Eli Yishai seeks 16 times maximum reimbursement for legal fees in Carmel fire case
Eli Yishai seeks 16 times maximum reimbursement for legal fees in Carmel fire case
13 November 2012
published by www.haaretz.com
Israel–– Eli Yishai seeks 16 times maximum reimbursement for legal fees in Carmel fire case Finance Minister Yuval Steinitz asks for about NIS 60,000 legal costs to be reimbursed.
Interior Minister Eli Yishai has asked the state to reimburse him NIS 326,000 for preparing his reply to the state comptroller’s report accusing him of bearing much of the responsibility for the worst forest fire in Israel’s history – 16 times the maximum amount set by the treasury for reimbursement of this kind.

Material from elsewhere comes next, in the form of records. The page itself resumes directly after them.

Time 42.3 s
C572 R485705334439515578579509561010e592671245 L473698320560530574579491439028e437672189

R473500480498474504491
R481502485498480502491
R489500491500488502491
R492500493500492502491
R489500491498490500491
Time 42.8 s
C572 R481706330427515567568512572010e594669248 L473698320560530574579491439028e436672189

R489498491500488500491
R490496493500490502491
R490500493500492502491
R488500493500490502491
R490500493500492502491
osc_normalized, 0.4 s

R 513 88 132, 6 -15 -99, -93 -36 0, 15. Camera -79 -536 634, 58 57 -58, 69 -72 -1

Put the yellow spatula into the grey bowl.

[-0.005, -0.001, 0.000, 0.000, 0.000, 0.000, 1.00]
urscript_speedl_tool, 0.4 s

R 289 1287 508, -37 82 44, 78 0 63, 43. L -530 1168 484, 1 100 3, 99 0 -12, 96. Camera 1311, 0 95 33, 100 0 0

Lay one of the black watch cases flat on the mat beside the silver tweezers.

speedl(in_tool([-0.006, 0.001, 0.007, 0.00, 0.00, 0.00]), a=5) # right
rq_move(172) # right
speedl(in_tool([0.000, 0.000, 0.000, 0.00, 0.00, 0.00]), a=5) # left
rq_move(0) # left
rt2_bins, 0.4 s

The comptroller said that while Yishai had acted to obtain more funding for the fire department, which fell under his jurisdiction, he failed to monitor whether it was ready to combat a fire as large as the one that swept through Carmel Forest in 2010. Forty-four people were killed in the Carmel fire.
The state comptroller’s report places much of the blame for the event on Yishai and Finance Minister Yuval Steinitz, who also asked for legal costs to be reimbursed, only for a considerably lower sum: about NIS 60,000.

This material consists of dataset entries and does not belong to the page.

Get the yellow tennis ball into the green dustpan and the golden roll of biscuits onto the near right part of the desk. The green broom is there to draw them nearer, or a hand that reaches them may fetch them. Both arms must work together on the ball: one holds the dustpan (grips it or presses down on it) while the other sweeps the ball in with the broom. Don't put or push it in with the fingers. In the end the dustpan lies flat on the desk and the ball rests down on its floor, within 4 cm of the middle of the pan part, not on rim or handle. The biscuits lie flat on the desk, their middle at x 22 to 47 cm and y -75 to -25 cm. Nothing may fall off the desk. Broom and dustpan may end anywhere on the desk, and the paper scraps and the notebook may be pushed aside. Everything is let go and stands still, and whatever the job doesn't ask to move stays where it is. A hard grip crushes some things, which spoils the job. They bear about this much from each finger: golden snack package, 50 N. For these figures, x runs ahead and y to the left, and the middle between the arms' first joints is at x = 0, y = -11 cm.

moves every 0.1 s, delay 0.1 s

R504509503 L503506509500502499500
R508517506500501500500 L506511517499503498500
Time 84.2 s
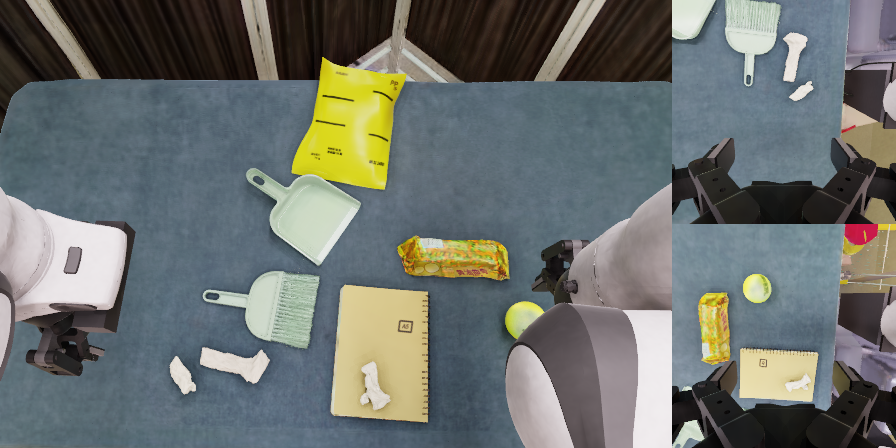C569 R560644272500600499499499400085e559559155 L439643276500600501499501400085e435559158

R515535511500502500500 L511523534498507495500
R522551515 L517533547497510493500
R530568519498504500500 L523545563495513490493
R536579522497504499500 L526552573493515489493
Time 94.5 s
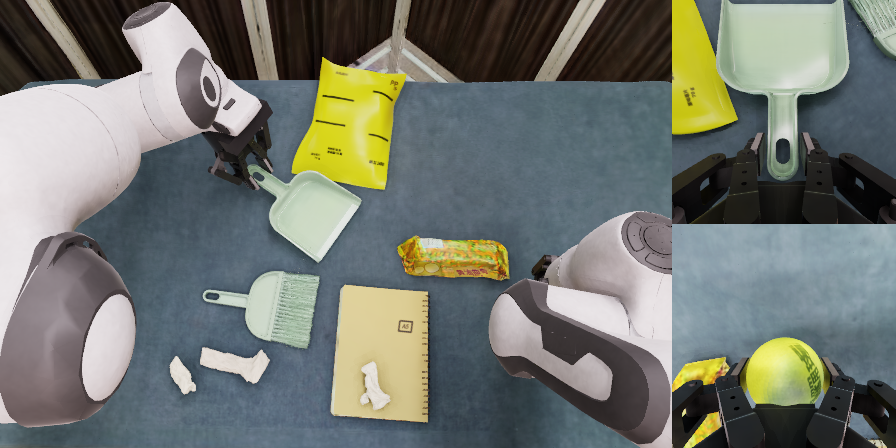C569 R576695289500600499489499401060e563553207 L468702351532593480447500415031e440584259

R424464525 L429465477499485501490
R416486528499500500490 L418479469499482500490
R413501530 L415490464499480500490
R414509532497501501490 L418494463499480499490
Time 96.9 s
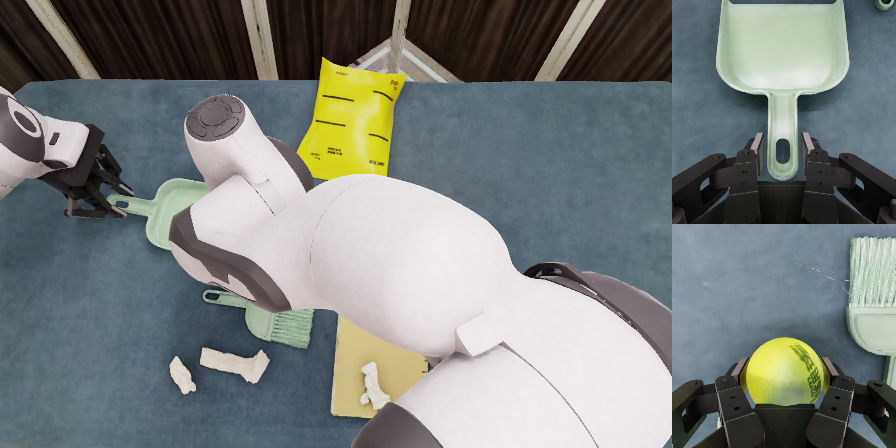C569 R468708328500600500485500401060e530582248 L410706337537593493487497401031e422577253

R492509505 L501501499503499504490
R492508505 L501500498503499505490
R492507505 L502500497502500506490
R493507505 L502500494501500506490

Public Security Minister Yitzhak Aharonovitch, who was also implicated in the report, requested reimbursement of legal costs without noting the sum, saying “the law office is not asking for compensation beyond the sum set by the committee.”
A spokesperson for the Justice Ministry said that it will announce its response one it decides whether to grant Yishai’s request.

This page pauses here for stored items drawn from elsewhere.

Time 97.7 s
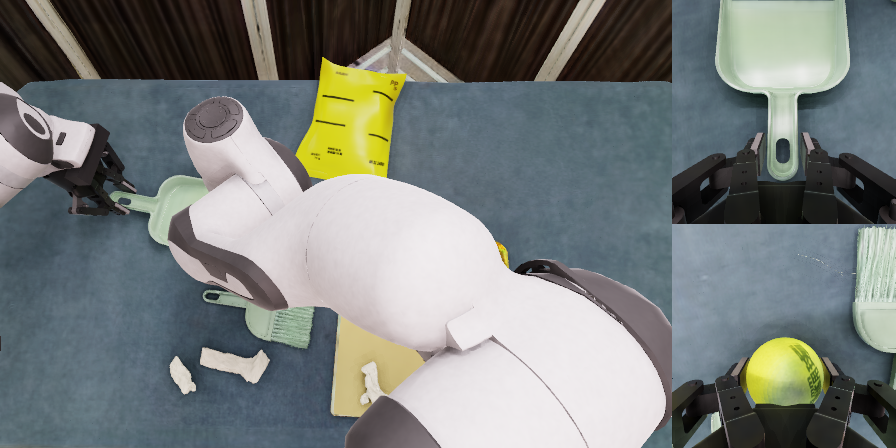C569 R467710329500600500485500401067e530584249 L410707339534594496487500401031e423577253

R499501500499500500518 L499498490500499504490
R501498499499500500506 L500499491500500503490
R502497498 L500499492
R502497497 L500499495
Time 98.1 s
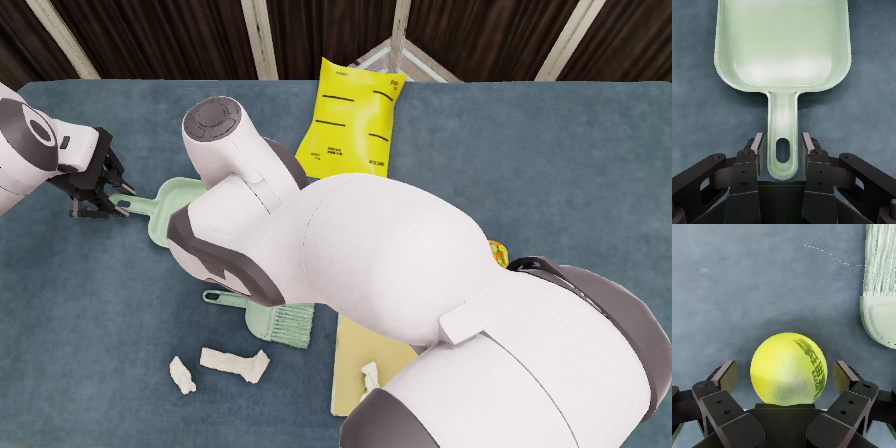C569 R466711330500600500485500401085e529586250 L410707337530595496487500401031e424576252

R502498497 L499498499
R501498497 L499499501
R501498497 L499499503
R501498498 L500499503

The Interior Ministry did not respond to questions on this matter by press time.
Yishai’s request for reimbursement indicates that after the State Comptroller’s Office released the initial draft of the report, the ministry hired the law firm Eshbol Borovsky, which charged Yishai NIS 98,100 plus value-added tax for 240 hours of work.
After the final draft of the report came out, the law office of Gideon Fisher was added to the team. The legal fees this time came to NIS 228,000 plus VAT. The interior minister’s combined legal fees in the matter thus came to NIS 326,000, not including VAT.
In September, three months after the final version of the state comptroller’s report was published, the Interior Ministry applied in Yishai’s name to Justice Ministry director general Guy Rotkopf, who heads a committee that handles the legal costs of state officials and civil servants.
In its request, the Interior Ministry noted that it had to hire the services of two law firms because the state comptroller prepared two drafts of his report.
“In light of the complexity of the process and the multiplicity of claims raised in the report regarding the interior minister’s conduct, and in light of the great amount of work required, which could not have been predicted and which became apparent during the process, the requester was forced to expand the scope of his representation,” the request read.
Government officials replying to comptroller’s reports may have their legal fees reimbursed up to NIS 400 per hour, for a total of no more than NIS 10,000. In special cases that ceiling may be raised but cannot exceed NIS 20,000.